Disney’s interest in 21st Century Fox’s film and TV assets is all about building up its direct-to-consumer streaming capabilities.

Disney chairman-CEO Bob Iger was blunt in laying out the rationale for the $52.4 billion deal with investors on Thursday. Disney needs to enhance its ability to reach consumers directly with programming and channels to guard against further declines in the current pay TV eco-system.

Building up direct-to-consumer offerings “is vital to the future our of media business and its our highest priority,” Iger told investors during a conference call held an hour after Disney and Fox unveiled the acquisition pact.

During a later call with reporters, Iger emphasized the importance of adding Fox’s production capabilities as it ramps up content production for its OTT offerings. Disney earlier this year announced plans for a standalone sports streaming service to launch in 2018 and an entertainment-focused option in 2019.

“We’ll be able to expand our franchise-creation capabilities…in addition to gaining access to more high-quality content,” he said.

With consumers flocking to on-demand and streaming options, Disney needs to make sure it has the pipelines in place to prepare for the future. Disney intends to keep its channels distributed in the MVPD arena. But if the marketplace shifts, “we’d be well-positioned to in effect flip a switch and distribute programs and channels direct-to-consumer through the platforms we’ve created,” he said.

Iger was pressed by analysts about management plans for the enlarged Disney film and TV operation but he avoided any specifics. Iger pointed to Disney’s track record of trying to maintain the culture and leadership of companies that it has acquired, notably Pixar, Marvel and LucasFilm.

“We have not only respected the culture of those organizations but respected and appreciated the talent that came with those acquisitions,” Iger said. 

Disney has said it expects to realize $2 billion in cost savings within two years of the deal’s closing. Iger would not talk specifics of Disney’s vision for integrating the 20th Century Fox studio operation with Disney’s existing film and TV divisions. The lack of details so far on the long-term plans is creating much anxiety on the Fox lot.

“We’re just going to embark on our integration plans (after which there will be) clarity on what the organization will look like,” Iger said. “We’re going to take some time and look at it carefully.”

Iger did express his support for continuing to produce the prestige, adult-oriented movies that have been a much bigger part of the mix at 20th Century Fox and Fox Searchlight than at Disney’s studio in recent years. He said he’s been impressed with the output of Fox Searchlight and Fox 21 in recent years. But he would not commit to whether those brands would continue to function as distinct labels under the Disney umbrella.

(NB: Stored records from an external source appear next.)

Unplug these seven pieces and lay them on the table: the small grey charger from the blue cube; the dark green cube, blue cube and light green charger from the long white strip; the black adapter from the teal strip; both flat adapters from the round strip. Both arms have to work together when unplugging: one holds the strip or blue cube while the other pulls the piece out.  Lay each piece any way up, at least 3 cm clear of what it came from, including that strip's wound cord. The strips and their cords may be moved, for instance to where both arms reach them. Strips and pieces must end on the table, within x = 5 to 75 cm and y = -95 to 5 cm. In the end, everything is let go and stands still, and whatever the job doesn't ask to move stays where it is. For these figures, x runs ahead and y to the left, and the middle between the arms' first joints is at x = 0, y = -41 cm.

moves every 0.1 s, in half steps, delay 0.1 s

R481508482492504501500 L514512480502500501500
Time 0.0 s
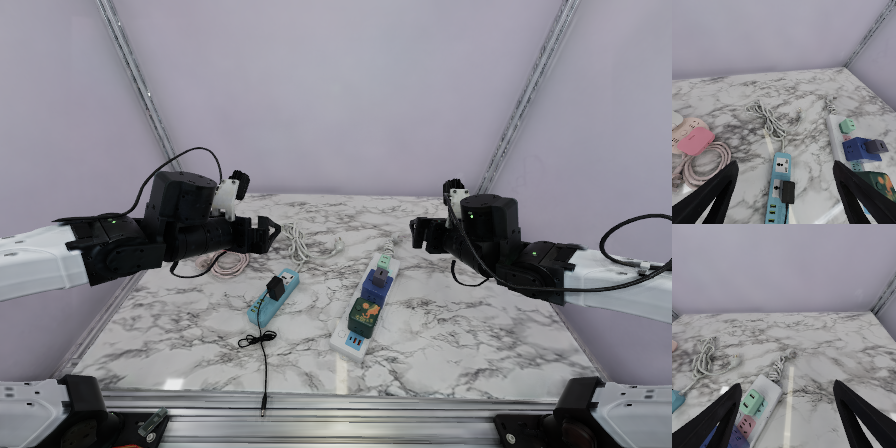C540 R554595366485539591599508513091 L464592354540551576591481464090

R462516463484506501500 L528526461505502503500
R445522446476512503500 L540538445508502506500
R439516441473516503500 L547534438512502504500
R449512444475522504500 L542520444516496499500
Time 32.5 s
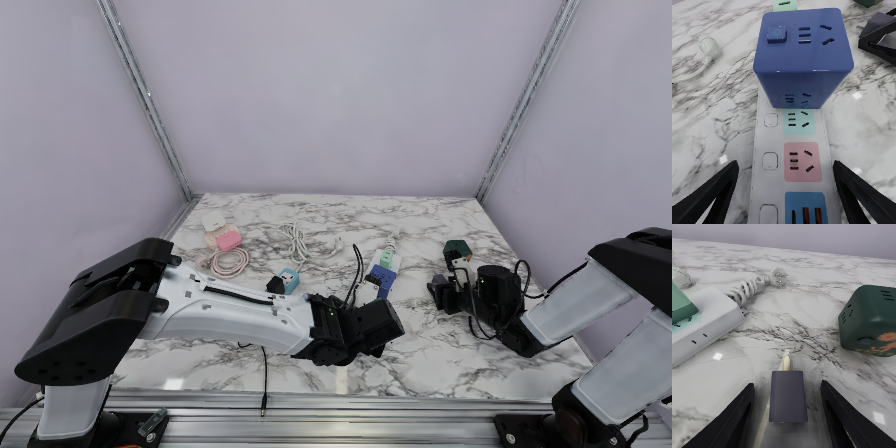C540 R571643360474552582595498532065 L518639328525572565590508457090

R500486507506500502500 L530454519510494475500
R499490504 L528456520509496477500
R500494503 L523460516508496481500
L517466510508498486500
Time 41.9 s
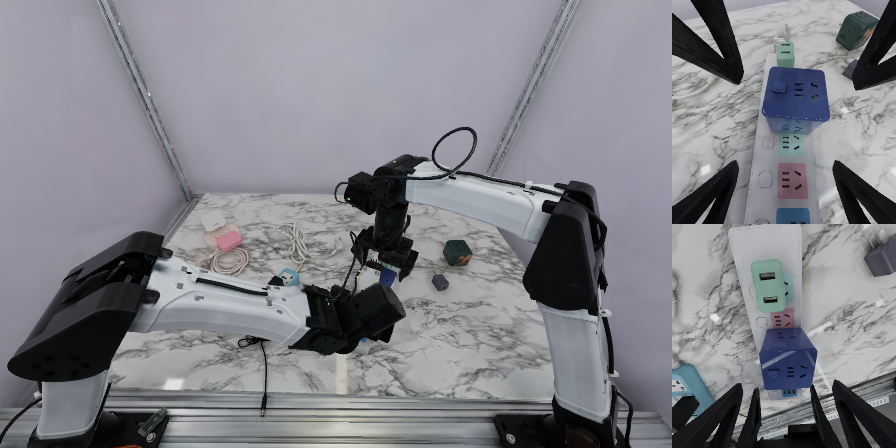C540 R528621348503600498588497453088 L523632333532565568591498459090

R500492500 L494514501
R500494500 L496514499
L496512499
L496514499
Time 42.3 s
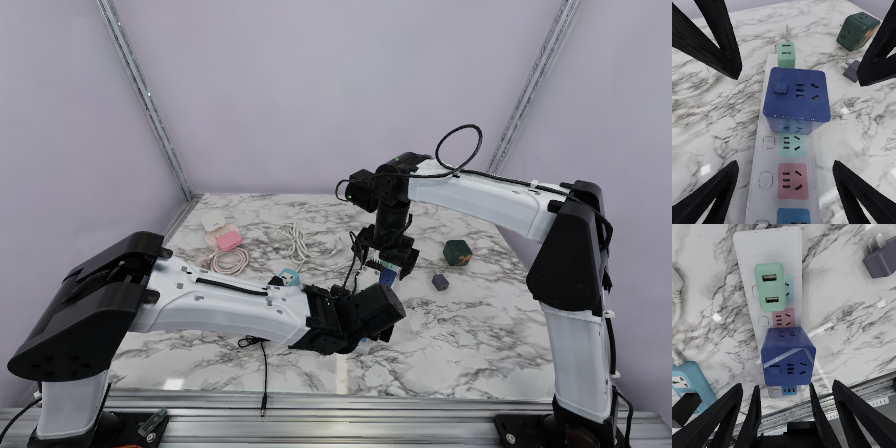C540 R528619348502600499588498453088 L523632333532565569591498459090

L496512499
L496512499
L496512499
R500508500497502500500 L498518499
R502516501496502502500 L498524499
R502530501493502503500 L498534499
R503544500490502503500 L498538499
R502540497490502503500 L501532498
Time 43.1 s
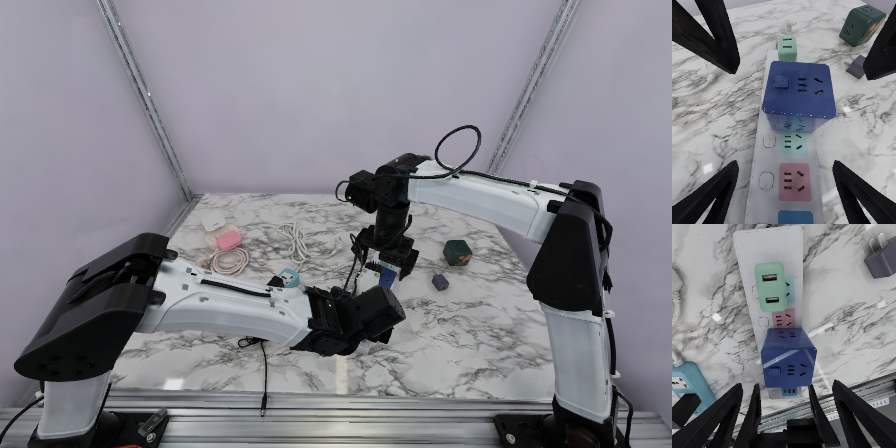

“We love the movie business. It’s been incredibly profitable for us,” Iger said during the call with reporters. “We like being in the business of making quality movies. We fully intend to stay in those businesses.”

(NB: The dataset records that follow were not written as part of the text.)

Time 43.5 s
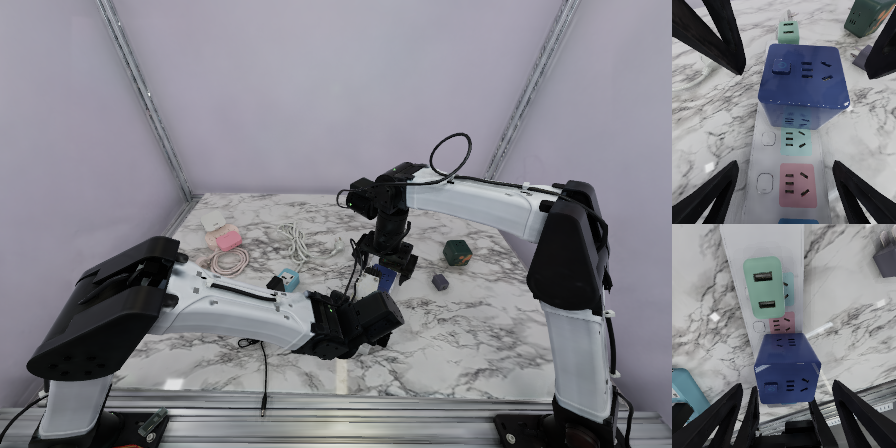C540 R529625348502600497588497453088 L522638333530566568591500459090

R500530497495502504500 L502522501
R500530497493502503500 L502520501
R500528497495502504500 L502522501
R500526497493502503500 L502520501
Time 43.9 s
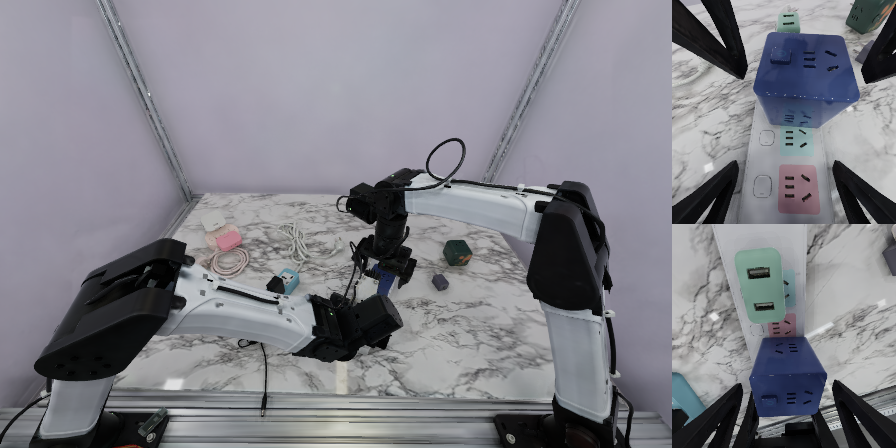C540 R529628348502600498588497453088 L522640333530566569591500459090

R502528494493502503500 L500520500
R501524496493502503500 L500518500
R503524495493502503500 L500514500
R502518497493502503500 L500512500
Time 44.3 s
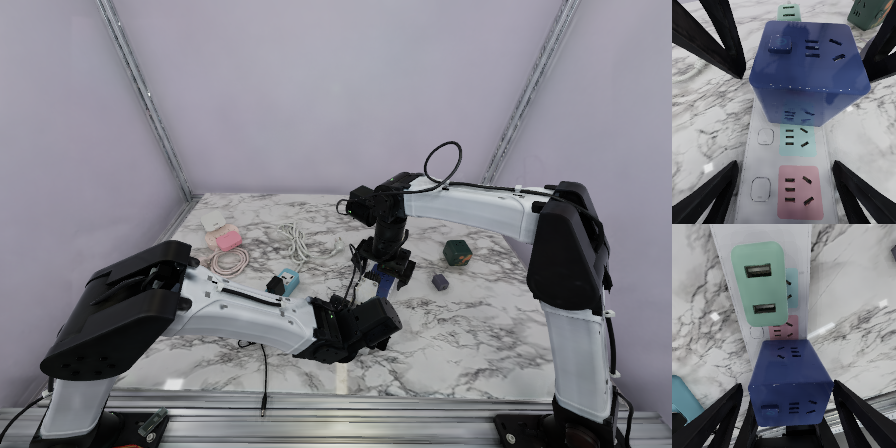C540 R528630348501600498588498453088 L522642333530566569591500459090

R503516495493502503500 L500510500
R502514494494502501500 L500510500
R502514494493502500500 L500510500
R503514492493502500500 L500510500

Iger was also questioned about how Fox’s edgier film and TV productions would fit with Disney’s family-friendly brand image. Iger pointed to Hulu as a prime outlet for Fox fare that would not be a fit with the Disney-branded service coming in 2019.

Moreover, Disney already has track record of “managing brands in a compartmentalized way,” hIger said. “We’re in the business of managing brands that are very different in nature. Marvel is certainly far afield from Disney.” Iger pointed to FX in particular as “a strong consumer brand. We fully intend to enhance that.”

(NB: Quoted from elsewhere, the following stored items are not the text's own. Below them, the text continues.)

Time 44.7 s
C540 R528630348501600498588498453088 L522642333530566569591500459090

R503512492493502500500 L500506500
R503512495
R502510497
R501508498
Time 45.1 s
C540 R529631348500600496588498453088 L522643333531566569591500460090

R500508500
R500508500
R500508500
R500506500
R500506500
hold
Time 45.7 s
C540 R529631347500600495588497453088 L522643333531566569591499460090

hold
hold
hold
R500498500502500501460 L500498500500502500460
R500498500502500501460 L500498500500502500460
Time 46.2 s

Earlier, in an interview with ABC’s “Good Morning America,” Iger was asked specifically about the future of 21st Century Fox CEO James Murdoch, who is rumored to be seeking a high-level role at Disney.

“James and I will be talking over the next number of months,” Iger said. “We’ll be discussing whether there’s a role for him at this company.”

As part of the Fox transaction, Iger extended his contract as chairman-CEO for another two years, in order to be the steady hand on the tiller as the Fox assets are integrated into Disney, assuming the deal passes muster with federal regulators.

Iger had previously said that he was committed to stepping down at the end of his most recent extension, through mid-2019. But spearheading the biggest acquisition in Disney’s nearly 100-year history required him to stick around. It came at the request of the Disney board as well as that of 21st Century Fox.

“I’ve got one of the great jobs in the world,” Iger told “GMA.” “This combination makes it more exciting.”